もしも織斑一夏が現実的だったら 作:舞波@現在進行形ゴールデン
朝。起きると既に10時過ぎていた。何となく指が温かい気がして見てみると、円夏が俺の指を咥えていた。完全に寝ているので無意識である。偶にある事だが時間が時間なのでついでに明かす事にする。指をくすぐる様に動かす。
「んにゅ、んぅ、ん、ん、ふぁ…?」
「起きろ。今日は用事があるだろう?いつまで咥えてる」
「あ…ご、ごめんお兄ちゃん‼︎//////」
「目は覚めたか。早く用意しろ」
本日は束さんの用事である人と重要な話をするのだ。三年生の寮に向かう。待ち合わせはそこの食堂だ。
「今回はわざわざありがとうございます、ダリル・ケイシーさん」
「あ、ありがとうございますダリル先輩」
「あんまり堅苦しいのはやめてくれ、こっちがやりづらい」
今回の用事の相手は3年のダリル・ケイシー、ひいては所属する組織、亡国機業だ。円夏は少し萎縮しているが、向こうで自分より上の人間だったからだろう。

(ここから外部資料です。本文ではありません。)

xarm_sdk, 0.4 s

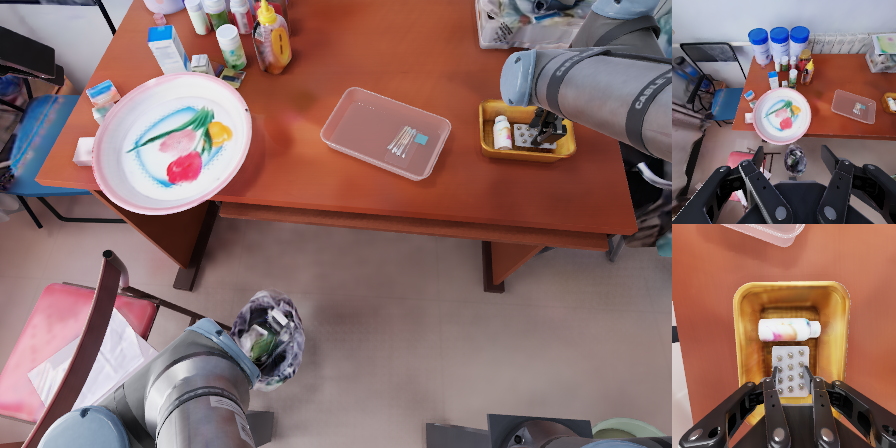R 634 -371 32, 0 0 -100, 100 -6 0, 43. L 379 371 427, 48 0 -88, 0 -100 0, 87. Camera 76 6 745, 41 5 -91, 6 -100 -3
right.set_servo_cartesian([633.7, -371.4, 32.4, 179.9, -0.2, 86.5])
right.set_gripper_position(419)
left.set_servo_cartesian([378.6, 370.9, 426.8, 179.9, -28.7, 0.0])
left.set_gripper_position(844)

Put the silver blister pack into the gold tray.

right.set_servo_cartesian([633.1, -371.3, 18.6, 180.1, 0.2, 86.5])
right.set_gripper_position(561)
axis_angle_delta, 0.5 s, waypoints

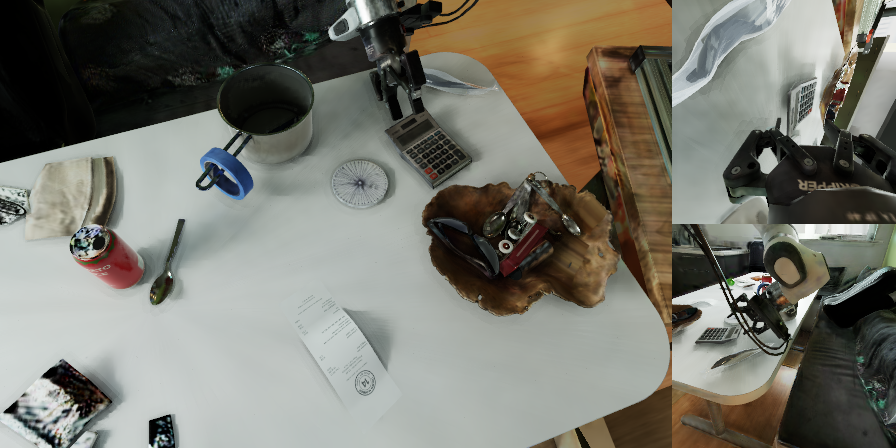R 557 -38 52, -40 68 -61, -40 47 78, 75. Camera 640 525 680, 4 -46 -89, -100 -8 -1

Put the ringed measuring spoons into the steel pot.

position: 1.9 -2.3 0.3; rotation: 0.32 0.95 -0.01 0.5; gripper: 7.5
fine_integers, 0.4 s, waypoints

「えーと確か篠ノ之博士の使いだよな?ウチの組織に何かしようとでも?」
「いえ。寧ろ逆です。御宅の組織がこの学園で何をしようと邪魔をしない、という趣旨を伝えに来ました」
「へえ?幾らウチらに恩があるからってそれで良いのか?」
恩というのは円夏を取り戻す過程の話である。簡単に言えばかなり過激な裏組織に円夏は捕らえられていたのだが、その組織を亡国が潰し、そのまま保護された。で、それを細かい技術提供に来た束さんが知り、引き取り俺の所に来た…まあ大体そんな感じだ。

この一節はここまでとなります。